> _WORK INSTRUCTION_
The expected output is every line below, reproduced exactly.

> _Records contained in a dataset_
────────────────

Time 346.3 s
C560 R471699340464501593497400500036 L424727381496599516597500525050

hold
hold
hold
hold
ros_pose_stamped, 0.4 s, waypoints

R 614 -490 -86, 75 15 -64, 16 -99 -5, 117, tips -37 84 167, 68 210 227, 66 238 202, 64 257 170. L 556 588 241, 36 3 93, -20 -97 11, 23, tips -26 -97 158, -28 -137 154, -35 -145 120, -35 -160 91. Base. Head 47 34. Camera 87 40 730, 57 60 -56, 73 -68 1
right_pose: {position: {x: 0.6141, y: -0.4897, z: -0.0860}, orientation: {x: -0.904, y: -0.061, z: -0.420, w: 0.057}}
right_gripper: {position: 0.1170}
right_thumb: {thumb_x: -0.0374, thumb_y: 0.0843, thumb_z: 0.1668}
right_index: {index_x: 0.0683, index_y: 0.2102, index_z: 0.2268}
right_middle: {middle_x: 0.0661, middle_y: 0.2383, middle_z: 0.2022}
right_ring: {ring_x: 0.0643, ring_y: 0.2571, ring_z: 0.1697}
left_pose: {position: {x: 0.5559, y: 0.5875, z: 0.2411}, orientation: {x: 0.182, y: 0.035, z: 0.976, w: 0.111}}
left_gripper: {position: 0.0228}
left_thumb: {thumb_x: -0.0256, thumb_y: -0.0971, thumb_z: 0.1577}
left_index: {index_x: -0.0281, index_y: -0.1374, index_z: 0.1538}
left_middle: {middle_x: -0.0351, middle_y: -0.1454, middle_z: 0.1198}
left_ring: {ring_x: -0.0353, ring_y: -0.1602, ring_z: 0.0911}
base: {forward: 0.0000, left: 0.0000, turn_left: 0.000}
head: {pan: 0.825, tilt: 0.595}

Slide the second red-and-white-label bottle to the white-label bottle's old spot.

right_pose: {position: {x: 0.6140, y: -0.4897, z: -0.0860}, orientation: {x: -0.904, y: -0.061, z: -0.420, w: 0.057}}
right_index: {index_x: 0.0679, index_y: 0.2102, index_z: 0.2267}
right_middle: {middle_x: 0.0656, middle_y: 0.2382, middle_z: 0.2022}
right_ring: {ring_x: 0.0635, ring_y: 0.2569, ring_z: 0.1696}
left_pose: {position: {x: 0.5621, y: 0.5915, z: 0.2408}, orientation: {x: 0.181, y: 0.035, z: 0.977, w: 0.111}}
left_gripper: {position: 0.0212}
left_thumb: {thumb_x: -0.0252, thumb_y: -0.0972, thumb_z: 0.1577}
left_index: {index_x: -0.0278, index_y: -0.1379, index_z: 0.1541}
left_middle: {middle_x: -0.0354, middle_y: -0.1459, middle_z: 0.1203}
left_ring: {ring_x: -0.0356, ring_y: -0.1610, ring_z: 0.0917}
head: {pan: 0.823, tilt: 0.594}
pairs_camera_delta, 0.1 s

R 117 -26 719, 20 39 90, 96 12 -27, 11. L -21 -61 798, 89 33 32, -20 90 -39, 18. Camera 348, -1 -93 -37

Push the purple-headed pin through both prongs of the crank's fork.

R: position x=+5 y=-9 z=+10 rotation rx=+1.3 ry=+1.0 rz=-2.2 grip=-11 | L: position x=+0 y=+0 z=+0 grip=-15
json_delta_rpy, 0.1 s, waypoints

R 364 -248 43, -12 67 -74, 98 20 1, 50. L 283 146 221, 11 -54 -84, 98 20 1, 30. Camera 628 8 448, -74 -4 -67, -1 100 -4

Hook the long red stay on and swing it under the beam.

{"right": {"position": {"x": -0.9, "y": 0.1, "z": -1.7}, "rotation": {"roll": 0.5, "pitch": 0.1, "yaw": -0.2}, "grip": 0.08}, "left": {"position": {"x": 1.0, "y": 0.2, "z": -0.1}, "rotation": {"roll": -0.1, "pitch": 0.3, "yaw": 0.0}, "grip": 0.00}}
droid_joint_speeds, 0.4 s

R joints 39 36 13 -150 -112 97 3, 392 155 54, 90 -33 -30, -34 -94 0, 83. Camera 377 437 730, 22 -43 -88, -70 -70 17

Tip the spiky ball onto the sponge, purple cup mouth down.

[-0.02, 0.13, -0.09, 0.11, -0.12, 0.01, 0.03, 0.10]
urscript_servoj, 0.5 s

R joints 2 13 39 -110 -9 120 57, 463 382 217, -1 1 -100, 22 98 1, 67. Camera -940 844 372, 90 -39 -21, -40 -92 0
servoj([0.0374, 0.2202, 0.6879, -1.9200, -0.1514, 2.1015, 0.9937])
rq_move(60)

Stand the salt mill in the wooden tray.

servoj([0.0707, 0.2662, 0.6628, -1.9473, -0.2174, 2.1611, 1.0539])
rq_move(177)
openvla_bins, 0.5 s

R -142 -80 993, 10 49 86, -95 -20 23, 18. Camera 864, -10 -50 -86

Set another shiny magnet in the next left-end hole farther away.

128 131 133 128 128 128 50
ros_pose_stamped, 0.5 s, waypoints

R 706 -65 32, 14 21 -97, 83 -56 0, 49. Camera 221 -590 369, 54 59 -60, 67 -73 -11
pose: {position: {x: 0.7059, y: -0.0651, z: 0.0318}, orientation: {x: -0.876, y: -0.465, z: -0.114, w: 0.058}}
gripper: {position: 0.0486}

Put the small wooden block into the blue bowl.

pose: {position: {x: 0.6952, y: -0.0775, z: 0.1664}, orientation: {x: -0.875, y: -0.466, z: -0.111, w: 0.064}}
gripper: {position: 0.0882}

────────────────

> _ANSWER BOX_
Time 346.3 s
C560 R471699340464501593497400500036 L424727381496599516597500525050

hold
hold
hold
hold
ros_pose_stamped, 0.4 s, waypoints

R 614 -490 -86, 75 15 -64, 16 -99 -5, 117, tips -37 84 167, 68 210 227, 66 238 202, 64 257 170. L 556 588 241, 36 3 93, -20 -97 11, 23, tips -26 -97 158, -28 -137 154, -35 -145 120, -35 -160 91. Base. Head 47 34. Camera 87 40 730, 57 60 -56, 73 -68 1
right_pose: {position: {x: 0.6141, y: -0.4897, z: -0.0860}, orientation: {x: -0.904, y: -0.061, z: -0.420, w: 0.057}}
right_gripper: {position: 0.1170}
right_thumb: {thumb_x: -0.0374, thumb_y: 0.0843, thumb_z: 0.1668}
right_index: {index_x: 0.0683, index_y: 0.2102, index_z: 0.2268}
right_middle: {middle_x: 0.0661, middle_y: 0.2383, middle_z: 0.2022}
right_ring: {ring_x: 0.0643, ring_y: 0.2571, ring_z: 0.1697}
left_pose: {position: {x: 0.5559, y: 0.5875, z: 0.2411}, orientation: {x: 0.182, y: 0.035, z: 0.976, w: 0.111}}
left_gripper: {position: 0.0228}
left_thumb: {thumb_x: -0.0256, thumb_y: -0.0971, thumb_z: 0.1577}
left_index: {index_x: -0.0281, index_y: -0.1374, index_z: 0.1538}
left_middle: {middle_x: -0.0351, middle_y: -0.1454, middle_z: 0.1198}
left_ring: {ring_x: -0.0353, ring_y: -0.1602, ring_z: 0.0911}
base: {forward: 0.0000, left: 0.0000, turn_left: 0.000}
head: {pan: 0.825, tilt: 0.595}

Slide the second red-and-white-label bottle to the white-label bottle's old spot.

right_pose: {position: {x: 0.6140, y: -0.4897, z: -0.0860}, orientation: {x: -0.904, y: -0.061, z: -0.420, w: 0.057}}
right_index: {index_x: 0.0679, index_y: 0.2102, index_z: 0.2267}
right_middle: {middle_x: 0.0656, middle_y: 0.2382, middle_z: 0.2022}
right_ring: {ring_x: 0.0635, ring_y: 0.2569, ring_z: 0.1696}
left_pose: {position: {x: 0.5621, y: 0.5915, z: 0.2408}, orientation: {x: 0.181, y: 0.035, z: 0.977, w: 0.111}}
left_gripper: {position: 0.0212}
left_thumb: {thumb_x: -0.0252, thumb_y: -0.0972, thumb_z: 0.1577}
left_index: {index_x: -0.0278, index_y: -0.1379, index_z: 0.1541}
left_middle: {middle_x: -0.0354, middle_y: -0.1459, middle_z: 0.1203}
left_ring: {ring_x: -0.0356, ring_y: -0.1610, ring_z: 0.0917}
head: {pan: 0.823, tilt: 0.594}
pairs_camera_delta, 0.1 s

R 117 -26 719, 20 39 90, 96 12 -27, 11. L -21 -61 798, 89 33 32, -20 90 -39, 18. Camera 348, -1 -93 -37

Push the purple-headed pin through both prongs of the crank's fork.

R: position x=+5 y=-9 z=+10 rotation rx=+1.3 ry=+1.0 rz=-2.2 grip=-11 | L: position x=+0 y=+0 z=+0 grip=-15
json_delta_rpy, 0.1 s, waypoints

R 364 -248 43, -12 67 -74, 98 20 1, 50. L 283 146 221, 11 -54 -84, 98 20 1, 30. Camera 628 8 448, -74 -4 -67, -1 100 -4

Hook the long red stay on and swing it under the beam.

{"right": {"position": {"x": -0.9, "y": 0.1, "z": -1.7}, "rotation": {"roll": 0.5, "pitch": 0.1, "yaw": -0.2}, "grip": 0.08}, "left": {"position": {"x": 1.0, "y": 0.2, "z": -0.1}, "rotation": {"roll": -0.1, "pitch": 0.3, "yaw": 0.0}, "grip": 0.00}}
droid_joint_speeds, 0.4 s

R joints 39 36 13 -150 -112 97 3, 392 155 54, 90 -33 -30, -34 -94 0, 83. Camera 377 437 730, 22 -43 -88, -70 -70 17

Tip the spiky ball onto the sponge, purple cup mouth down.

[-0.02, 0.13, -0.09, 0.11, -0.12, 0.01, 0.03, 0.10]
urscript_servoj, 0.5 s

R joints 2 13 39 -110 -9 120 57, 463 382 217, -1 1 -100, 22 98 1, 67. Camera -940 844 372, 90 -39 -21, -40 -92 0
servoj([0.0374, 0.2202, 0.6879, -1.9200, -0.1514, 2.1015, 0.9937])
rq_move(60)

Stand the salt mill in the wooden tray.

servoj([0.0707, 0.2662, 0.6628, -1.9473, -0.2174, 2.1611, 1.0539])
rq_move(177)
openvla_bins, 0.5 s

R -142 -80 993, 10 49 86, -95 -20 23, 18. Camera 864, -10 -50 -86

Set another shiny magnet in the next left-end hole farther away.

128 131 133 128 128 128 50
ros_pose_stamped, 0.5 s, waypoints

R 706 -65 32, 14 21 -97, 83 -56 0, 49. Camera 221 -590 369, 54 59 -60, 67 -73 -11
pose: {position: {x: 0.7059, y: -0.0651, z: 0.0318}, orientation: {x: -0.876, y: -0.465, z: -0.114, w: 0.058}}
gripper: {position: 0.0486}

Put the small wooden block into the blue bowl.

pose: {position: {x: 0.6952, y: -0.0775, z: 0.1664}, orientation: {x: -0.875, y: -0.466, z: -0.111, w: 0.064}}
gripper: {position: 0.0882}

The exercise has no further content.